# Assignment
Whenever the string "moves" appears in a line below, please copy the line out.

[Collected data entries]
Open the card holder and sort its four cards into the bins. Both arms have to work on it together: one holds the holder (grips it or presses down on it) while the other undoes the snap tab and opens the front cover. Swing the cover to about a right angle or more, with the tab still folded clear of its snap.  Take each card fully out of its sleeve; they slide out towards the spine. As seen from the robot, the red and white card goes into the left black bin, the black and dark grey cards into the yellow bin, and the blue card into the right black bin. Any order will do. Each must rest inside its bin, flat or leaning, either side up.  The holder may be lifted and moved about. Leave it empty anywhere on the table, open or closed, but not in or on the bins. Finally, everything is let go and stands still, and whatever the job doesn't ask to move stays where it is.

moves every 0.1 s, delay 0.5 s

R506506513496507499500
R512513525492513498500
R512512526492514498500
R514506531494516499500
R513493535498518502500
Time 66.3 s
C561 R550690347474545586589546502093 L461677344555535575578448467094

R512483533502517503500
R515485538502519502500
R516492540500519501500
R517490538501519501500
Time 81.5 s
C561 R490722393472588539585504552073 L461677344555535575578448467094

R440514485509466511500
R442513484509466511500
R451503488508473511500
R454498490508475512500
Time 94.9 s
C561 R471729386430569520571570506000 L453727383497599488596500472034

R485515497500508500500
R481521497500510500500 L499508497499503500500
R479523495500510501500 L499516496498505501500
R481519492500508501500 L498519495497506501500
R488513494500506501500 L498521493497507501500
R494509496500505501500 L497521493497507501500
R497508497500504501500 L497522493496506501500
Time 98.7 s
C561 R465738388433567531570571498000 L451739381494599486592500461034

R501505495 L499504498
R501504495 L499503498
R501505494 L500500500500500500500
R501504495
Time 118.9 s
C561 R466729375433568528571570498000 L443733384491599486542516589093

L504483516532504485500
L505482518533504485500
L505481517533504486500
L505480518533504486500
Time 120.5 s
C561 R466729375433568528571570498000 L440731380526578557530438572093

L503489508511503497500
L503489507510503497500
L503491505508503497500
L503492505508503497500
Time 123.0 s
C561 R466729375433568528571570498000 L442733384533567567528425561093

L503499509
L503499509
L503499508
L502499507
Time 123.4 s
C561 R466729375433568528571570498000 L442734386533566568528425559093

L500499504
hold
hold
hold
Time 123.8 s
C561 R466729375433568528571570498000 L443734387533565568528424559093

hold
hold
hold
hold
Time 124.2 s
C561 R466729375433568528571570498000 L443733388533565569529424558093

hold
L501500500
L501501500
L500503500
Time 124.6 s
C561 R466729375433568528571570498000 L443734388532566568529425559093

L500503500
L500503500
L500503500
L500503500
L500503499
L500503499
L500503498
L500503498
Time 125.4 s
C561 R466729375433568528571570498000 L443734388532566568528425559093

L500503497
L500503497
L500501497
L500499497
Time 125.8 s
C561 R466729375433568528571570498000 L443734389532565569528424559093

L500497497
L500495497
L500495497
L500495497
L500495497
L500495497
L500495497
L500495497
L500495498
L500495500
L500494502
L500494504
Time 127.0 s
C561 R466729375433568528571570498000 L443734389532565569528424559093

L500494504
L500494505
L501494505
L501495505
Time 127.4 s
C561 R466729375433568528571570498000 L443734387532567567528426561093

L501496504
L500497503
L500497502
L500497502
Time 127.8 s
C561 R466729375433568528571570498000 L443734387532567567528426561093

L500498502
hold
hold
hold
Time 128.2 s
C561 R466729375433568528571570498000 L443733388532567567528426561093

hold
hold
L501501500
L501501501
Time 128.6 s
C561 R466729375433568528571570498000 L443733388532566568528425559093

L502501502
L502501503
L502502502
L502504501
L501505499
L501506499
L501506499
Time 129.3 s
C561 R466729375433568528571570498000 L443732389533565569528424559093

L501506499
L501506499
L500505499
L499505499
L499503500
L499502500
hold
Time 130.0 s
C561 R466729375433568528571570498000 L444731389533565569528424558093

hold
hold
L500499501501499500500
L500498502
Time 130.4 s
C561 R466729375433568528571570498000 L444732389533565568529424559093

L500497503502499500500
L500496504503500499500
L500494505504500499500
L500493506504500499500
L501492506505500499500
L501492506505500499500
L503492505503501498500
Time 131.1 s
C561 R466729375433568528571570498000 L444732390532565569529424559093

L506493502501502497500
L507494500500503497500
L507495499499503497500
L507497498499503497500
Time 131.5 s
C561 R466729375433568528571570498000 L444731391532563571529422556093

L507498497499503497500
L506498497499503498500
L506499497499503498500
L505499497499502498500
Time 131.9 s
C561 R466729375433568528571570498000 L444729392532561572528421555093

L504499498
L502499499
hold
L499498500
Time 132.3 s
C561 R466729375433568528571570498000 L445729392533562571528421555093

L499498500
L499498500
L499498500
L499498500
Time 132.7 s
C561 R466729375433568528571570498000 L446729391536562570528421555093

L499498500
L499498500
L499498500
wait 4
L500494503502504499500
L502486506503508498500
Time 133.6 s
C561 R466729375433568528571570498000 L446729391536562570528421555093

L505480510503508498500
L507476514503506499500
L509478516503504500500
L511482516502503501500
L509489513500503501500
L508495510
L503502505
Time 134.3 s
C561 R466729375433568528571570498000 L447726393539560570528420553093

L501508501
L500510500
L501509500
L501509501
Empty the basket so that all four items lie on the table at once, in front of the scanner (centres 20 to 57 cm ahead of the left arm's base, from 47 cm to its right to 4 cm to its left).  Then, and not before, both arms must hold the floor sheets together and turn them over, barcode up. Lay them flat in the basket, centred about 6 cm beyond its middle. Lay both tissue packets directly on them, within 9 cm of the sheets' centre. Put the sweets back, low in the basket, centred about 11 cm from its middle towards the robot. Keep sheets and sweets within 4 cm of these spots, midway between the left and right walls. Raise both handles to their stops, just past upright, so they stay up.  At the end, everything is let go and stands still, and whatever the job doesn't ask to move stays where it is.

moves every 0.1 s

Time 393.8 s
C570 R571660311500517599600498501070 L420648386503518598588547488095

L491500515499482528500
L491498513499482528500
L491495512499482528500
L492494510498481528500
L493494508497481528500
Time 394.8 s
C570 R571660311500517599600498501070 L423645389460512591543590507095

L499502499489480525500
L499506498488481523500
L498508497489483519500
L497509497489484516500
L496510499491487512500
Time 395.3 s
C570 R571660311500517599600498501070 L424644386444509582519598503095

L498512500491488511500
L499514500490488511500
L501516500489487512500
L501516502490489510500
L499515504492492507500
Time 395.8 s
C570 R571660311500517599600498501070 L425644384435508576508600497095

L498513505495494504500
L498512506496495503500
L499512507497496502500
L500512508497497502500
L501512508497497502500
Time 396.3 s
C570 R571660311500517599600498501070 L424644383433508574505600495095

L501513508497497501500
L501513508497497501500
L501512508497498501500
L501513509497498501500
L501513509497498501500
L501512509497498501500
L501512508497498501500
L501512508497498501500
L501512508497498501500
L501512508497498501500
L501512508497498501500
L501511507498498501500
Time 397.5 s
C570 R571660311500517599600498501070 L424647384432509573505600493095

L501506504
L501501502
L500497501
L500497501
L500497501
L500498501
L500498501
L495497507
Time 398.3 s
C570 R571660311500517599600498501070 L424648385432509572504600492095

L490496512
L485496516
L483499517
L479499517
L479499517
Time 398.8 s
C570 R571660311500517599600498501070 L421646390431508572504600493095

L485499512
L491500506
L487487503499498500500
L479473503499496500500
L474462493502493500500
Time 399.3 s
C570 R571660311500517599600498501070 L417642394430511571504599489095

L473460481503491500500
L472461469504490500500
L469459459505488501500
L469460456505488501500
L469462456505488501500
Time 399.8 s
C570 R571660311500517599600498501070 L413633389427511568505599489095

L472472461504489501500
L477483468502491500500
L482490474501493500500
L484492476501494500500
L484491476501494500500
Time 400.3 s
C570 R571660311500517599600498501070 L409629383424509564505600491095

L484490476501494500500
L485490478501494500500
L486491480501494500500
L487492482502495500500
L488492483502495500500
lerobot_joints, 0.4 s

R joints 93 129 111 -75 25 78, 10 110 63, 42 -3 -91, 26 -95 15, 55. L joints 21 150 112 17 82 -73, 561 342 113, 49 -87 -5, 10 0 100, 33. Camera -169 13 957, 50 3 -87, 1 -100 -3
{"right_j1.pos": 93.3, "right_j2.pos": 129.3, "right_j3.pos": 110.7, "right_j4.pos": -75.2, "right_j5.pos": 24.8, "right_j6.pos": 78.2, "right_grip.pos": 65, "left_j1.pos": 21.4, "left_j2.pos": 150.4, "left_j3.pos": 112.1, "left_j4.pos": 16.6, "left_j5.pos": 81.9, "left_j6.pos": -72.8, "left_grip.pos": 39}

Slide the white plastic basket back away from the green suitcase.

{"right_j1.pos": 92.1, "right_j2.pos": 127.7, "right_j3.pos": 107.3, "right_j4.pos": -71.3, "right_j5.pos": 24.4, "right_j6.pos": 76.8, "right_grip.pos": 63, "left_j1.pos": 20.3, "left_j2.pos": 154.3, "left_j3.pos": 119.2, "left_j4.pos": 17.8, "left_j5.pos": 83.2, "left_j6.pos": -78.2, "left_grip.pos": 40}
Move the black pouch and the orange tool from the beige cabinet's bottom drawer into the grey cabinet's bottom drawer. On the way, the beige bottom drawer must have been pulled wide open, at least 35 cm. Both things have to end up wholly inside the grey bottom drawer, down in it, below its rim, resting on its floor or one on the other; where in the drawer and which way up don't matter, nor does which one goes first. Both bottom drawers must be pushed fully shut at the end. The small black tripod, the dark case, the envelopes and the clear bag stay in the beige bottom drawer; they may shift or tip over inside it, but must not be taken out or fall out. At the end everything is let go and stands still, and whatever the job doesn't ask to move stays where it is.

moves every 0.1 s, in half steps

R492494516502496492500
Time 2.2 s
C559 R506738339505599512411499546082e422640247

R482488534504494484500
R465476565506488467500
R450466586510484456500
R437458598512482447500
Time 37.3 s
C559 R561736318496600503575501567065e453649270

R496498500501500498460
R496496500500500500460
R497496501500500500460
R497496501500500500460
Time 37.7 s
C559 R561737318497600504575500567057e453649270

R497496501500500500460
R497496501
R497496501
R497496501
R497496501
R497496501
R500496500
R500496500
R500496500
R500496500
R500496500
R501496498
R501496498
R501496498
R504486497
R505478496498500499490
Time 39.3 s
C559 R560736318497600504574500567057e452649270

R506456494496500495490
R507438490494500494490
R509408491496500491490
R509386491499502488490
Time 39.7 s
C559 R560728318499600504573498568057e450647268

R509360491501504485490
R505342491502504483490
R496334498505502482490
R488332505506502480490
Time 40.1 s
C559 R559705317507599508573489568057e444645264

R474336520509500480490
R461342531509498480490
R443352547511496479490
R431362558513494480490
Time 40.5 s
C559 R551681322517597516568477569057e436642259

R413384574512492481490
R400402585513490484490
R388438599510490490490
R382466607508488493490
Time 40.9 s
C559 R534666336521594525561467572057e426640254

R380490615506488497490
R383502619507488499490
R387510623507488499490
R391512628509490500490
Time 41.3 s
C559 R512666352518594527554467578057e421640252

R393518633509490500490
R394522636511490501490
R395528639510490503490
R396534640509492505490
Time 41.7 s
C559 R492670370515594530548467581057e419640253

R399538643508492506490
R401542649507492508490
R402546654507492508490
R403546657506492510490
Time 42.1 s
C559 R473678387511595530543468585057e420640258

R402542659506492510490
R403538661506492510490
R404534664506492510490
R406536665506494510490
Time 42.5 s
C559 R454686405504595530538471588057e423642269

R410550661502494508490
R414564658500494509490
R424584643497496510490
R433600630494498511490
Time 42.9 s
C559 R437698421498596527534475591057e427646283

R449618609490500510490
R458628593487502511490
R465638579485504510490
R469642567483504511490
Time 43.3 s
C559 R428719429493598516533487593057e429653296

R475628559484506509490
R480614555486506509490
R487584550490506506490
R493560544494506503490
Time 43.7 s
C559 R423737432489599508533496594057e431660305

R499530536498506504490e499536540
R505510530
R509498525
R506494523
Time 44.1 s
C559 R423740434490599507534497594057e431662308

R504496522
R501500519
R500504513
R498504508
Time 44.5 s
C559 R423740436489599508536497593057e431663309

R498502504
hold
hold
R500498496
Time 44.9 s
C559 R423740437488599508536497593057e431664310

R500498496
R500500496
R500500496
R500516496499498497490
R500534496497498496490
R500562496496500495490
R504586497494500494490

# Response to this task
moves every 0.1 s, delay 0.5 s
moves every 0.1 s
moves every 0.1 s, in half steps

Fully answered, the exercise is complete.